The introduction of bath-rooms provoked a not less gallant opposition: in the time of Henry VII. hot baths were unheard of, and if nowadays you wanted one, you could get a can of hot water from the kitchen. And it was only under the severest pressure that those debasing paraphernalia squeezed their way in. Not for a moment is it implied that Jackson and his friends were like bats who preferred the dark, or like cats who disliked water, but only that they disliked any change, and preferred things precisely as they were....
The game proceeded in the utmost harmony and with academic calm, and was interspersed with neat quotations. For instance, when at the conclusion of a hand, Waters said approvingly to his partner, “You saw my call all right,” Jackson without a moment’s thought replied, “Yes, Waters, one clear call for me.” Or when hearts were trumps, and Butler proved only to have one of that suit, he paused, without applying his lit match to his pipe, to say, “Eructavit cor meum.” As that one happened to be the ace, it was quickly and sharply that Alison said, “But your heart is inditing of a good matter.” Even when apt quotation failed, something academic was fragrant in their most ordinary remarks, as when, spades being turned up as trumps for the third time running, Butler referred to “the prevalence of those agricultural implements,” or when his partner found that his hand contained seven diamonds, he called it “a jewel song.” There was not one atom of pose or desire for effect in those little mots, their minds thought like that, and their tongues faithfully expressed their impressions.

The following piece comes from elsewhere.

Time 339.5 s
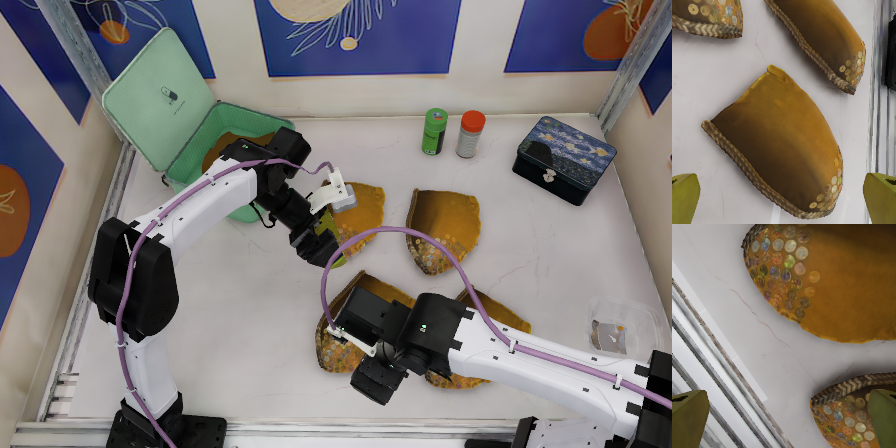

The third of these pleasant rubbers came to an end about a quarter to eleven, and, a “senatus consultum” being taken, it was resolved not to begin a new one, but to relax into conversation.
“Non semper arcum,” said Butler, rising. “Ho, everyone that thirsteth, you will help yourselves, please. I think you said, Alison, that when we had finished Sarah Battling, you wanted to tell us what the Master spoke to you about.”